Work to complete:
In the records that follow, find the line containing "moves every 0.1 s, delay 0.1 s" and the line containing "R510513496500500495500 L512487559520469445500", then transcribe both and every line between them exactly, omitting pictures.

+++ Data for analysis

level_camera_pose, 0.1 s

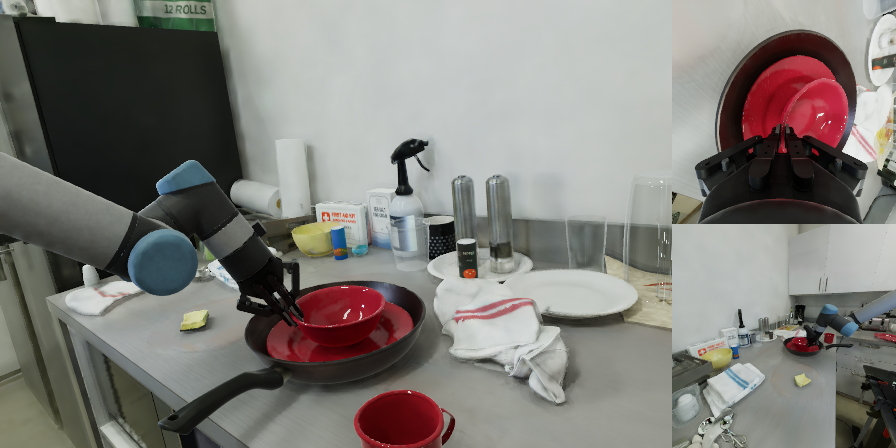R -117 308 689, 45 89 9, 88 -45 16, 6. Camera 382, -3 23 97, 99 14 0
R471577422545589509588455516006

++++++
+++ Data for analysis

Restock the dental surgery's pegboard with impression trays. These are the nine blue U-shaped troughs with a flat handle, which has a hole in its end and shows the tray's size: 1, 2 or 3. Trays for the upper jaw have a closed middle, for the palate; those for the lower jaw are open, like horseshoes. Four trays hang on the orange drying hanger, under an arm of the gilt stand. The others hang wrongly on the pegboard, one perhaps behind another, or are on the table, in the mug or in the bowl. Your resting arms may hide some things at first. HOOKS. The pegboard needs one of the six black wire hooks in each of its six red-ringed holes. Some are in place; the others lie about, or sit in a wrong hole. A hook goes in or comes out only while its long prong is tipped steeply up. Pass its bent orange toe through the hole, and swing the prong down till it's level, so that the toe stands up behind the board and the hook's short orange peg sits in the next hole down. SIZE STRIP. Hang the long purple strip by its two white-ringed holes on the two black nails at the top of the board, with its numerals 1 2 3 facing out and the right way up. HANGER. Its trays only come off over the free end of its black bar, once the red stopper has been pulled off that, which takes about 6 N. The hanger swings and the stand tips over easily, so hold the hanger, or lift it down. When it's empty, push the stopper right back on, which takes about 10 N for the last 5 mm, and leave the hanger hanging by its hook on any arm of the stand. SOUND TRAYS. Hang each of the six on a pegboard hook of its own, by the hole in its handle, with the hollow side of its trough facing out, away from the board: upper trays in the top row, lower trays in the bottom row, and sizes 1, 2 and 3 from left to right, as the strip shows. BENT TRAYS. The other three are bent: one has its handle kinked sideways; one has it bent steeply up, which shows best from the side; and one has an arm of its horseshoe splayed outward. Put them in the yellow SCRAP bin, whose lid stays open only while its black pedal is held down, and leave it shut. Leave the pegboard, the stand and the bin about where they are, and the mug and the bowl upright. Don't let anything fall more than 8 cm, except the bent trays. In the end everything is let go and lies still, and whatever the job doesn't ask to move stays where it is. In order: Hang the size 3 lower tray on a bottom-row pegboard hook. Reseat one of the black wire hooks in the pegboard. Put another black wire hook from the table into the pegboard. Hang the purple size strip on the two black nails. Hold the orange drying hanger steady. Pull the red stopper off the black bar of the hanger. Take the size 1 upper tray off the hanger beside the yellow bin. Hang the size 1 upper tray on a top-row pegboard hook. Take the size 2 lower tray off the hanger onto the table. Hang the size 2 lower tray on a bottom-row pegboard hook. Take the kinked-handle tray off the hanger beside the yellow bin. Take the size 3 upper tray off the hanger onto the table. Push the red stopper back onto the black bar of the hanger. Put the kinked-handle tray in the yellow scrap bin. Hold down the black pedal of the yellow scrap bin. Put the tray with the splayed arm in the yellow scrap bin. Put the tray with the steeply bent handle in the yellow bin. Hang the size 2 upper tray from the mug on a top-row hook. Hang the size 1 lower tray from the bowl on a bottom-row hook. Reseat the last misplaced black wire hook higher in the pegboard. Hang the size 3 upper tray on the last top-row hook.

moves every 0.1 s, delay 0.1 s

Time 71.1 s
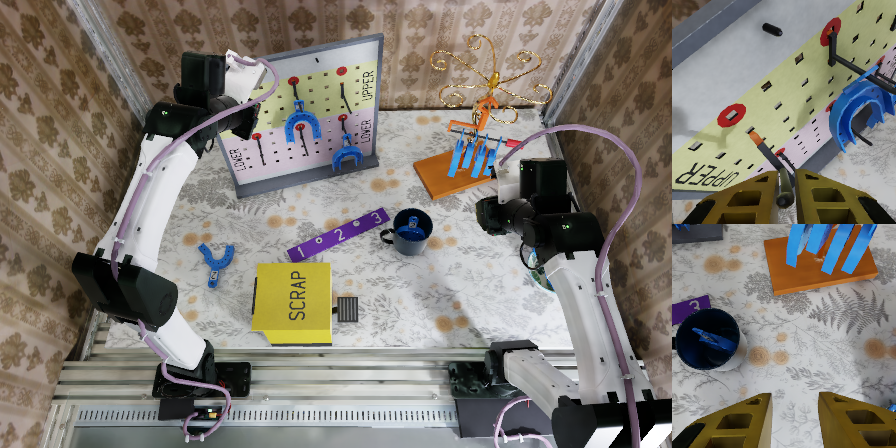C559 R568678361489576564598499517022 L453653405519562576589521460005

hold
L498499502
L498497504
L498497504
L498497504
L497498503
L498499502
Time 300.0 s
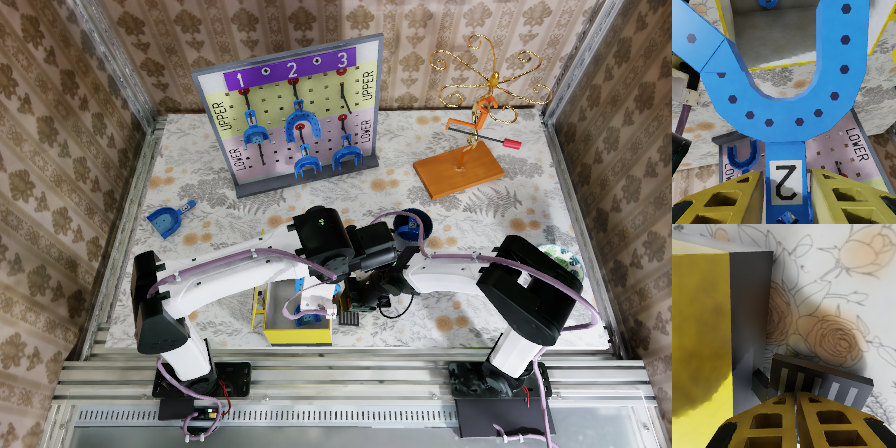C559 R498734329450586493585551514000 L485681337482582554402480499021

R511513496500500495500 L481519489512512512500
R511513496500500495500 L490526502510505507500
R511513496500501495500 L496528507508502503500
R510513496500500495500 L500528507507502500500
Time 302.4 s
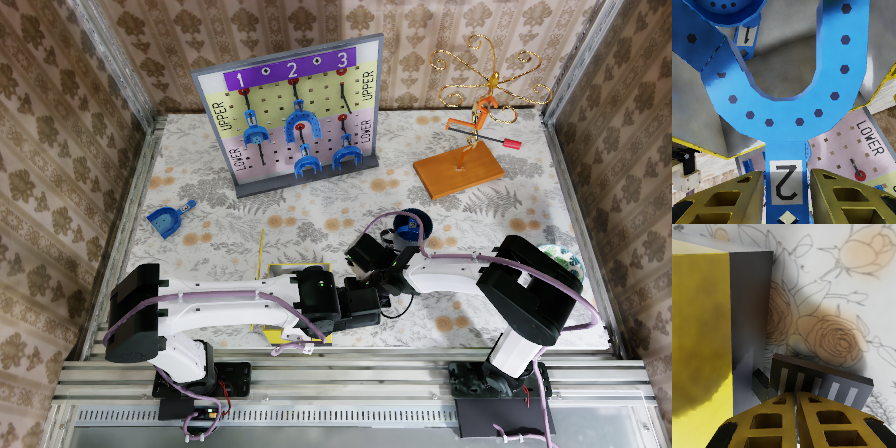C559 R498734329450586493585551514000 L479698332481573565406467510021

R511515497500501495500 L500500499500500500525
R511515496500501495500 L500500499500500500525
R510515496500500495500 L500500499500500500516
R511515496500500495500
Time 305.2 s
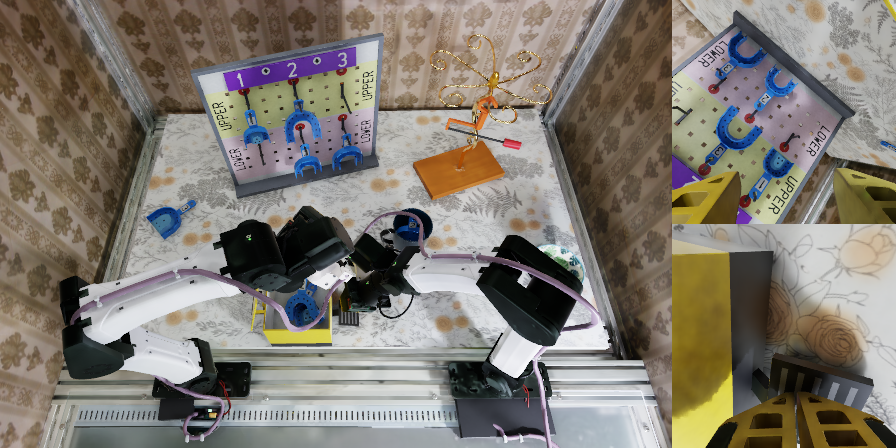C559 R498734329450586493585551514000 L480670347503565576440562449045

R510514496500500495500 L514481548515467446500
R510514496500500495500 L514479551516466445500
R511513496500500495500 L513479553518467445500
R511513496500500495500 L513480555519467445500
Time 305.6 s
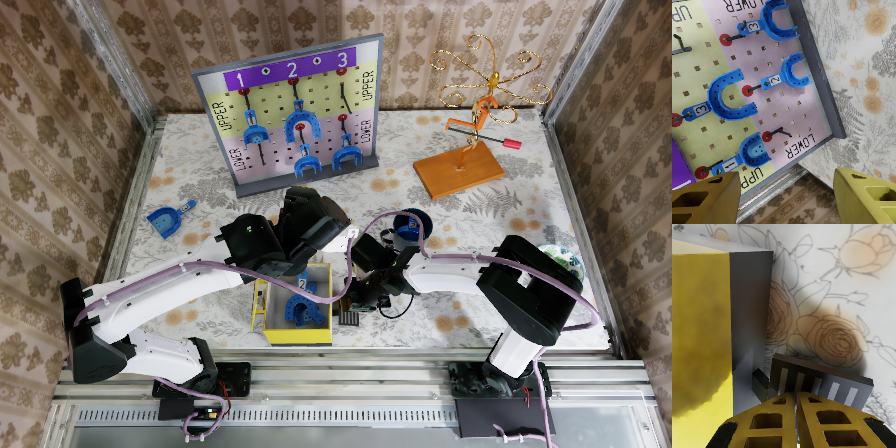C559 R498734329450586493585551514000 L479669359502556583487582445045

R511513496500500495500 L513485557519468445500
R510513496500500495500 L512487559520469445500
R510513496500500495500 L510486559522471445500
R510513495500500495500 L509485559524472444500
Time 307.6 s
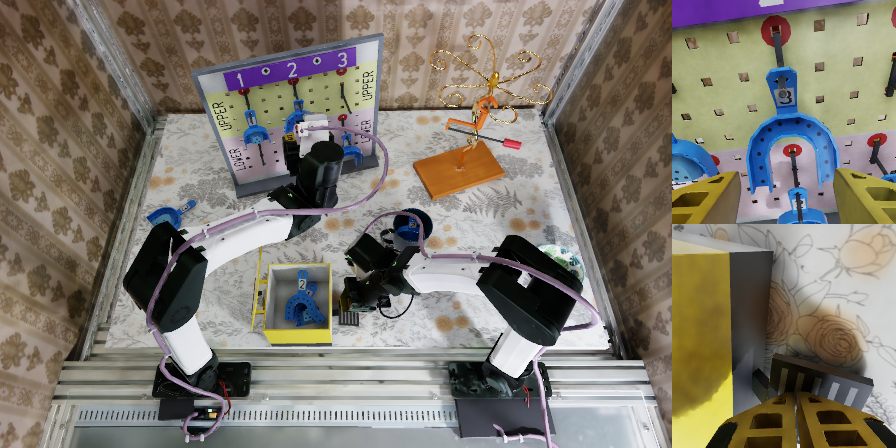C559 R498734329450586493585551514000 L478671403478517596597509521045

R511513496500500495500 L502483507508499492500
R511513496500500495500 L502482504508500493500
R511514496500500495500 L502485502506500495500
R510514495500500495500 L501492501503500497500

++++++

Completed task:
moves every 0.1 s, delay 0.1 s

Time 71.1 s
C559 R568678361489576564598499517022 L453653405519562576589521460005

hold
L498499502
L498497504
L498497504
L498497504
L497498503
L498499502
Time 300.0 s
C559 R498734329450586493585551514000 L485681337482582554402480499021

R511513496500500495500 L481519489512512512500
R511513496500500495500 L490526502510505507500
R511513496500501495500 L496528507508502503500
R510513496500500495500 L500528507507502500500
Time 302.4 s
C559 R498734329450586493585551514000 L479698332481573565406467510021

R511515497500501495500 L500500499500500500525
R511515496500501495500 L500500499500500500525
R510515496500500495500 L500500499500500500516
R511515496500500495500
Time 305.2 s
C559 R498734329450586493585551514000 L480670347503565576440562449045

R510514496500500495500 L514481548515467446500
R510514496500500495500 L514479551516466445500
R511513496500500495500 L513479553518467445500
R511513496500500495500 L513480555519467445500
Time 305.6 s
C559 R498734329450586493585551514000 L479669359502556583487582445045

R511513496500500495500 L513485557519468445500
R510513496500500495500 L512487559520469445500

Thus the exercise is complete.